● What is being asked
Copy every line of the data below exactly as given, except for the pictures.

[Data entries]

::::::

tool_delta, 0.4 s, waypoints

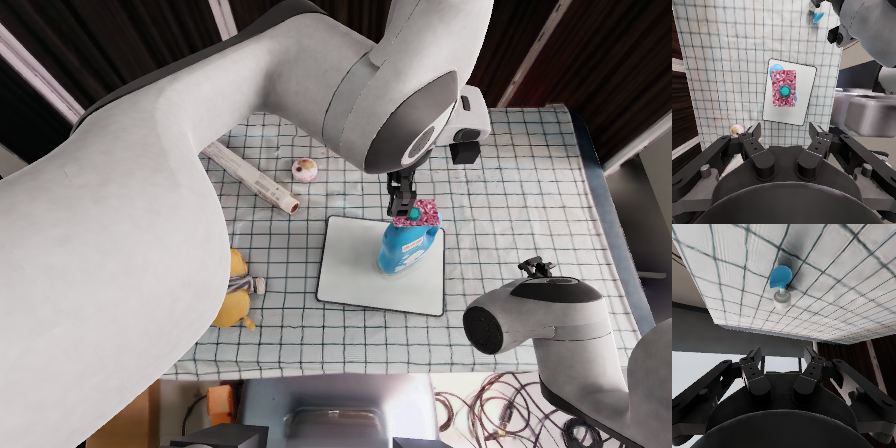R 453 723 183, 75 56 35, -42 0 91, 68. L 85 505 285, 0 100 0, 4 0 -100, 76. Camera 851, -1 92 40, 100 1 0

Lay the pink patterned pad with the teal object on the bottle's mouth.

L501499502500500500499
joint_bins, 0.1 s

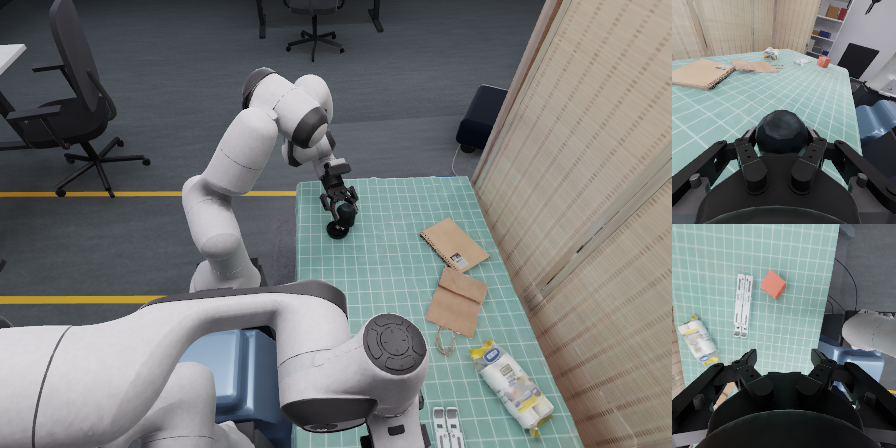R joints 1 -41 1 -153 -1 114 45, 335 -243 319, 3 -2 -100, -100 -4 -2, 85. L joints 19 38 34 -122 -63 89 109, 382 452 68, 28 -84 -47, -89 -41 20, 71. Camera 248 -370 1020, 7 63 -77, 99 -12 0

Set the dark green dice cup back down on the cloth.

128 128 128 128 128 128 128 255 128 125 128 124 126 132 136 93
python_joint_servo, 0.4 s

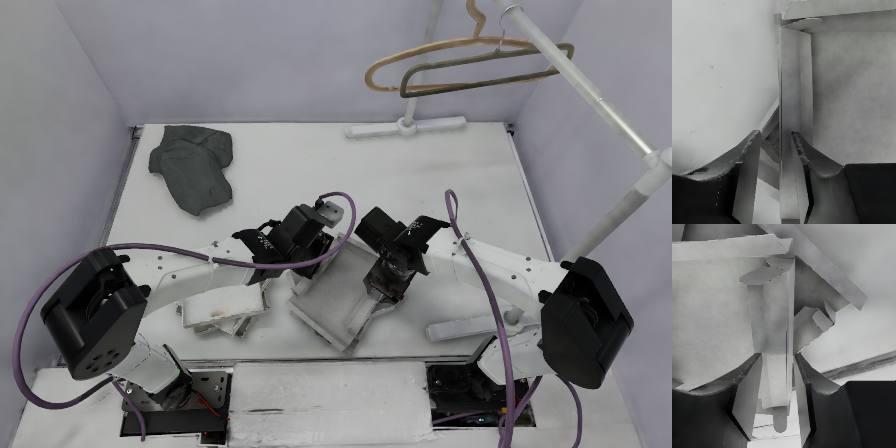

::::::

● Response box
tool_delta, 0.4 s, waypoints

R 453 723 183, 75 56 35, -42 0 91, 68. L 85 505 285, 0 100 0, 4 0 -100, 76. Camera 851, -1 92 40, 100 1 0

Lay the pink patterned pad with the teal object on the bottle's mouth.

L501499502500500500499
joint_bins, 0.1 s

R joints 1 -41 1 -153 -1 114 45, 335 -243 319, 3 -2 -100, -100 -4 -2, 85. L joints 19 38 34 -122 -63 89 109, 382 452 68, 28 -84 -47, -89 -41 20, 71. Camera 248 -370 1020, 7 63 -77, 99 -12 0

Set the dark green dice cup back down on the cloth.

128 128 128 128 128 128 128 255 128 125 128 124 126 132 136 93
python_joint_servo, 0.4 s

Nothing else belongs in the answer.